The dispute escalated to the Supreme Court following an appeal filed by the Attorney General and the Ministry of Health challenging decision of the Appellate Court to nullify the legal notice and declare it unconstitutional, illegal, null and void.

Appellate judges Asike Makhandia, William Ouko and Agnes Murgo had found the legal notice was an illegality to the extent that it purported to vest or transfer the company’s rights, duties obligation, assets and liabilities of its hospital and the suit properties to the MTRH Board.

They said such inclusion was in violation of the company’s fundamental right to ownership of property under Sections 70 (a) and (c) and 75 of the Constitution. Likewise, the court ordered the Ministry of Health to compensate the company Sh1, 738, 630,267 for deprivation of the suit properties, the hospital and related facilities.
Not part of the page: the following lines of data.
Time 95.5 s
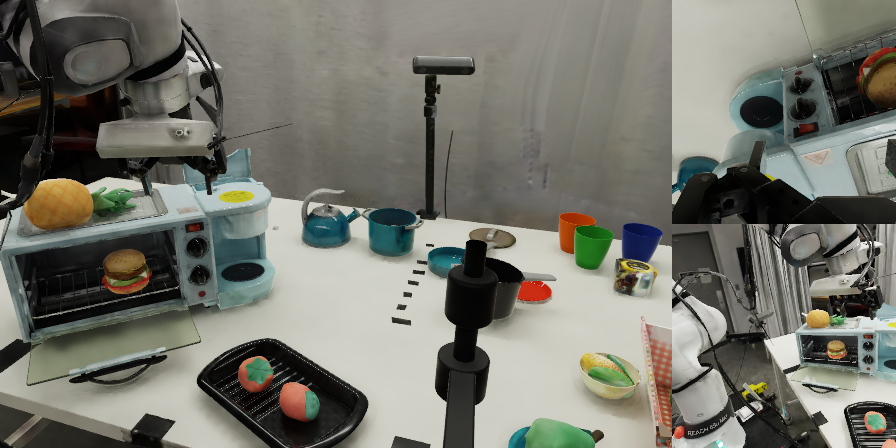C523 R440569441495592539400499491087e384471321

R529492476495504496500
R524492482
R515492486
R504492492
However, the Supreme Court found that the Appellate court erred in determining issues which had not been exhaustively determined by the High Court.

The Apex bench also found that both the superior courts denied the parties their right to be heard on some of the contested issues in the dispute.

“We do agree with the argument that the Court of Appeal ought to have referred the matter back to the High Court for determination of contested issues. Consequently, we find error on the part of the Court of Appeal in determining the matter as it did,” said the judges while setting aside the Appellate court’s decision.

They directed the lands court also determine whether the hospital occupies the disputed land, is it a public or a private hospital and if it is a private hospital when was it licensed to operate as such. If it is public, does it have a license to operate as such, when was the license given and how has the hospital been running?

The court will also find out whether the Uasin Gishu Memorial Hospital Ltd is a public body or a private entity, has it been paying taxes and if not, why?

Further, who have been the Board Members of the company and have they ever changed. If yes, why and when did the changes happen?

Another issue for determination is on why did the District Commissioner significantly chair the affairs of the private company over the years, on whose authority did District Commissioner chair and how did the directorship of the company move to the government.

If the company were to be found to be entitled to compensation and can claim the same, what mechanism should be used to quantify the same.